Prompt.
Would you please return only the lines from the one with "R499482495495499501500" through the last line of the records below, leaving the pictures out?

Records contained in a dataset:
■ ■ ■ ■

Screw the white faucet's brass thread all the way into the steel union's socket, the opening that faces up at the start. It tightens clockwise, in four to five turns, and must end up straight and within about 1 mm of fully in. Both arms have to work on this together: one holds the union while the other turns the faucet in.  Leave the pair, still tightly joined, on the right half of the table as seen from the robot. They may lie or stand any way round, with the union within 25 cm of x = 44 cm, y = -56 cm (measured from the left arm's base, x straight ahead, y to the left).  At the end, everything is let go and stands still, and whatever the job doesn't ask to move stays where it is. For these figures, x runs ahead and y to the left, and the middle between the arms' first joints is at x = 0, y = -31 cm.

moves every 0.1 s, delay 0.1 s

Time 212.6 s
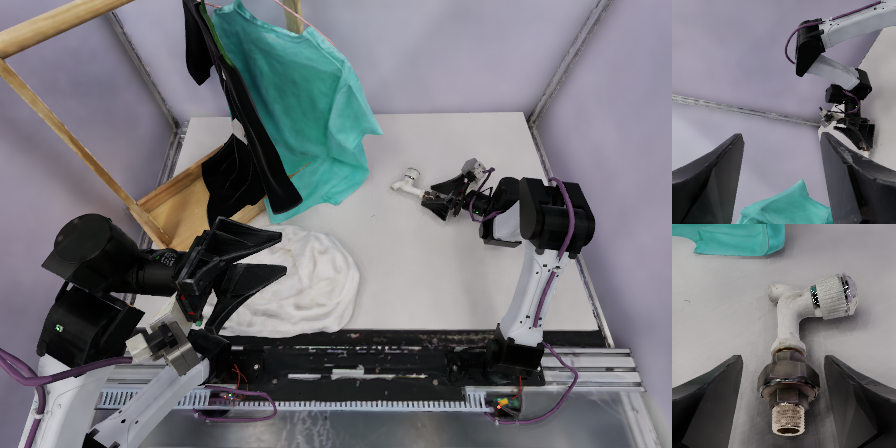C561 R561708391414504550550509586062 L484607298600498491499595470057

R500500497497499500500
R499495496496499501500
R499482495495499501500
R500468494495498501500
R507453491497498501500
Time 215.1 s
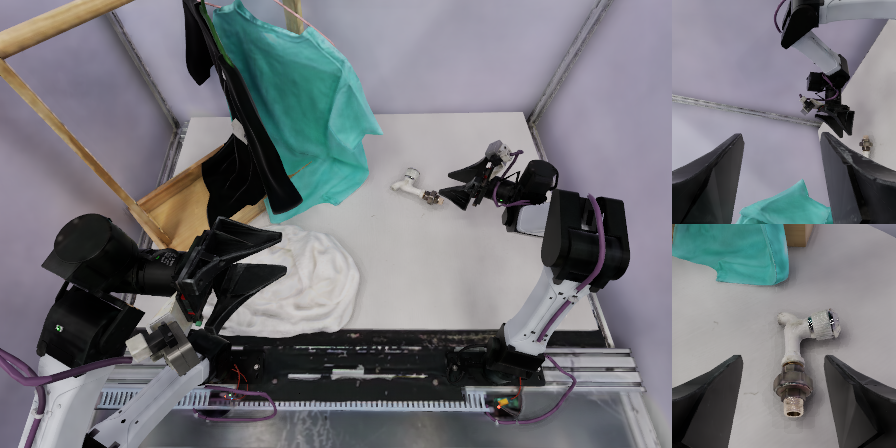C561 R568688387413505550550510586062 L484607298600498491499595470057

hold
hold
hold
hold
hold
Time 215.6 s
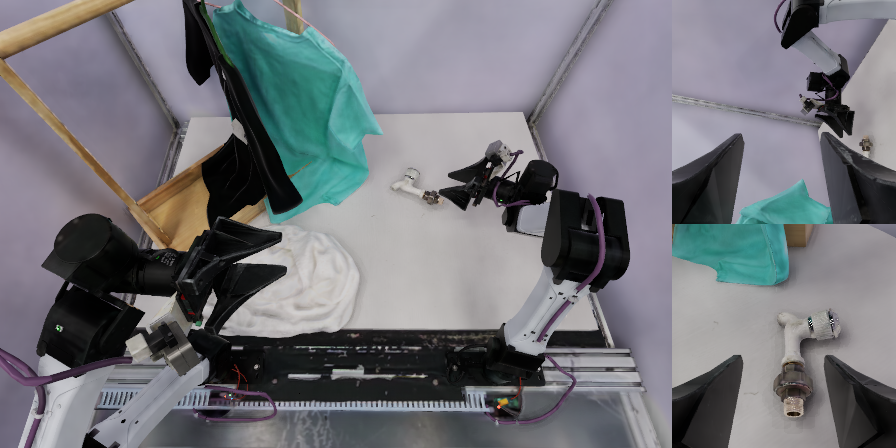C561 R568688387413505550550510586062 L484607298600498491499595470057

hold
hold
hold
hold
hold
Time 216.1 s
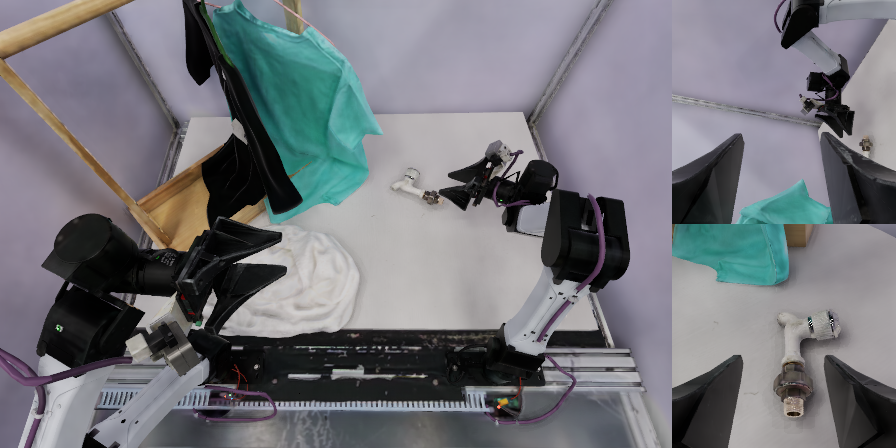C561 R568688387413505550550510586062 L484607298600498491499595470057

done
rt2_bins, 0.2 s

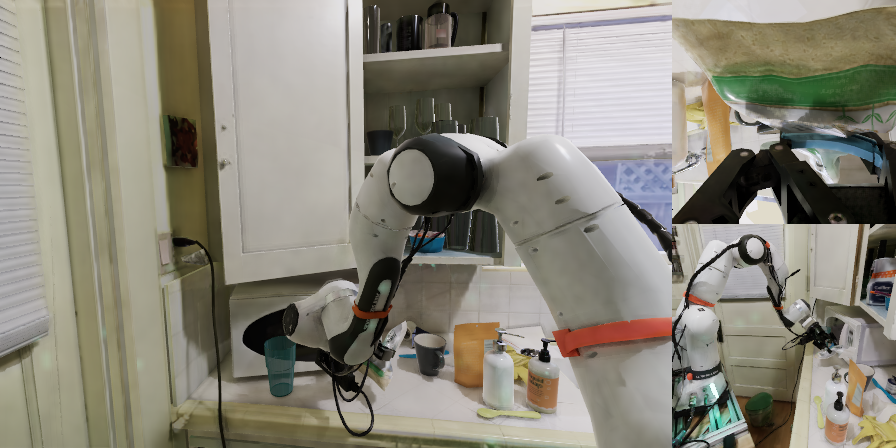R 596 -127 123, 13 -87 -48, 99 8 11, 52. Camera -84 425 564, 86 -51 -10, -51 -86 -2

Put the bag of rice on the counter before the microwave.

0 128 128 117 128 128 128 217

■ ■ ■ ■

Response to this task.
R499482495495499501500
R500468494495498501500
R507453491497498501500
Time 215.1 s
C561 R568688387413505550550510586062 L484607298600498491499595470057

hold
hold
hold
hold
hold
Time 215.6 s
C561 R568688387413505550550510586062 L484607298600498491499595470057

hold
hold
hold
hold
hold
Time 216.1 s
C561 R568688387413505550550510586062 L484607298600498491499595470057

done
rt2_bins, 0.2 s

R 596 -127 123, 13 -87 -48, 99 8 11, 52. Camera -84 425 564, 86 -51 -10, -51 -86 -2

Put the bag of rice on the counter before the microwave.

0 128 128 117 128 128 128 217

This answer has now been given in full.